En tiempos en que suele medirse la relevancia pública por la exposición permanente, Marta Canessa eligió otro camino. Nunca necesitó ocupar el centro de la escena para ejercer influencia. Lo hizo desde el estudio, desde la investigación rigurosa y desde una curiosidad intelectual que la convirtió en una referencia ineludible para quienes se interesan por la historia, la genealogía y las raíces del Uruguay.
Su defensa del “bien nacer” nunca fue una reivindicación de privilegios ni de apellidos, sino una invitación a comprender que la identidad de un país también se construye con la memoria de las familias, las tradiciones y las historias personales que explican quiénes somos. En una época dominada por la inmediatez, reivindicar la importancia de los orígenes resulta casi un acto de resistencia cultural.

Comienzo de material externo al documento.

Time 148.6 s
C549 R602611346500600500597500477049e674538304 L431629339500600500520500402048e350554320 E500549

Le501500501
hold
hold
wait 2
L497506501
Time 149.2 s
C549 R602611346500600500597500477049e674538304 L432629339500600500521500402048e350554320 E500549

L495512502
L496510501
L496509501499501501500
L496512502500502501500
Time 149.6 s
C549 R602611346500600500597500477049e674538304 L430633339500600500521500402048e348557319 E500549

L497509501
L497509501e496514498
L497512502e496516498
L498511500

Naturalmente, la historia la recuerda también como esposa del presidente Julio María Sanguinetti. Sin embargo, sería injusto reducirla a ese papel. Compartió una vida al lado de una de las figuras políticas más trascendentes del Uruguay contemporáneo, pero nunca quedó definida exclusivamente por ello. Conservó una voz propia, una producción intelectual reconocida y una personalidad que trascendió cualquier rol institucional.
Quienes la conocen saben también de otra de sus pasiones: Peñarol. Ese aurinegrismo vivido con naturalidad, sin estridencias, revela una faceta entrañable de su carácter. Porque las personas también se explican por esas fidelidades que las acompañan durante toda la vida y que hablan de afectos antes que de resultados.
En una sociedad que tantas veces confunde notoriedad con trascendencia, Marta Canessa representa algo distinto: la vigencia de la inteligencia serena, de la cultura entendida como servicio y de la convicción de que el conocimiento puede ser una forma silenciosa —pero profundamente eficaz— de contribuir al país.
Ojalá su recuperación continúe por el mejor camino. Uruguay todavía necesita mujeres de su talla: aquellas que, sin levantar la voz, terminan dejando una marca imposible de ignorar.